La confusione deriva dal fatto che in Italia, da quando ha cominciato a prendere forma tutto questo, sono cambiati 9 ministri in 10 anni. Neanche ci ricordiamo tutti i nomi: Gelmini, Profumo, Carrozza, Giannini, Fedeli, Bussetti, Fioramonti, Azzolina, Bianchi. È un dato politico sintomatico, ma che fa una certa impressione, a pensarci bene. Cambiamo più spesso il ministro dell’istruzione che le gomme dell’automobile.

Tornando alla pagina web del SNV, vengono esplicitate le finalità del sistema:

(1) orientare le politiche scolastiche e formative verso la crescita (sociale ed economica);

(2) favorire la piena attuazione dell’autonomia scolastica.

Sappiamo bene che quando un sistema di valutazione si propone di “orientare”, rinvia all’idea di adeguamento del soggetto valutato al sistema di valutazione. Quindi “orientare” vuol dire proprio “modificare gradualmente”. Il che, per lo Stato centrale, è plausibile, è una linea che può piacere o meno, ma è abbastanza comprensibile che lo Stato attui delle politiche per l’istruzione. Più che lo scopo orientativo, sarebbe stato costituzionalmente più comprensibile l’idea di un controllo di garanzia.

Fa sorridere, comunque, che si voglia coniugare l’orientamento centralizzato con l’idea di favorire l’autonomia. Cosa avrebbero istituito, allora, se avessero voluto favorire l’eteronomia? È uno dei tanti paradossi in cui naviga la scuola italiana.

Senza riaprire tuttavia l’ormai fin troppo ripetuta polemica contro alcune caratteristiche dell’INVALSI, qualche riflessione sulla documentazione prodotta può essere sempre sviluppata. Gli incontri nazionali e gli incontri regionali, consultando il sito, sono fermi al 2016. Probabilmente ce ne sono stati molti altri, ma sulla pagina del SNV non ve n’è traccia, e onestamente pare strano che non si siano svolti eventi negli ultimi sei anni. L’ultimo seminario tematico di cui è data una comunicazione risale al gennaio 2020, cioè esattamente due anni fa.

Mi dicono che INVALSI costi allo Stato circa 22 milioni di euro l’anno. Non mi intendo di economia, e non sarei in grado di valutare se si tratta di una cifra congrua o incongrua, però sono un lettore compulsivo, e quindi uno sguardo ai documenti prodotti lo rivolgo volentieri. Ad esempio, proprio in quel seminario tematico del 2020, pubblicato online, è disponibile un “Documento tecnico per la riduzione dei divari territoriali”. Il titolo è estremamente interessante. Decido di leggerlo e di documentarmi. Un centinaio di pagine… si può fare.
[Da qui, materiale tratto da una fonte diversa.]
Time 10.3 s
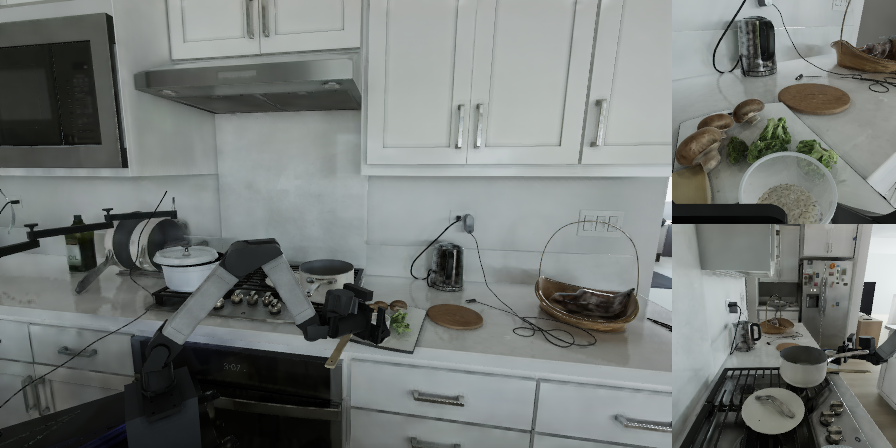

Sono spiegati i criteri metodologici della ricerca, ci sono i dati incrociati (prove INVALSI, RAV delle scuole, e tutto quel che occorre). Sono stimate proiezioni numeriche. Grafici e tabelle non mancano. Una precisione meticolosa da far girare la testa. In realtà la lettura è velocissima, perché tutta la parte testuale – o quasi – è identica per ciascuna delle regioni analizzate; cioè cambiano solo i numeri, poi per ogni regione si ripetono quasi sempre le stesse parole. Ma la parte più interessante sono le deduzioni derivate da questo mastodontico studio quantitativo, che posso riassumere estrapolando almeno tre passaggi dal testo:

a) “La presenza di personale esperto determina una riduzione della quota di allievi in difficoltà”.

b) “Nelle scuole in forte difficoltà il numero medio di giorni di assenza nell’anno scolastico 2018-19 stato pari a 38,74, 20 giorni in più delle scuole non target […] In generale, il problema delle assenze pare essere un fenomeno che richiede molta attenzione”.

c) “[C’è] una forte concentrazione della popolazione con un background sfavorevole, che addirittura identifica la quasi totalità degli studenti nelle scuole in forte difficoltà”.

A parte il tratto quasi esilarante di quell’ addirittura nel punto c, è legittimo domandarsi, forse, se poi tutti questi dati quantitativi, faticosamente raccolti, siano o meno in grado di restituire delle informazioni realmente utili, o si risolvano invece in una mera constatazione dell’ovvio.

Certamente un Sistema di Valutazione della scuola pubblica può avere una qualche potenzialità e una precipua utilità in uno Stato moderno, ma sarebbe forse il caso di rimettere un poco d’ordine e ragionevolezza in questa materia, o quanto meno di mettere mano alla pagina web.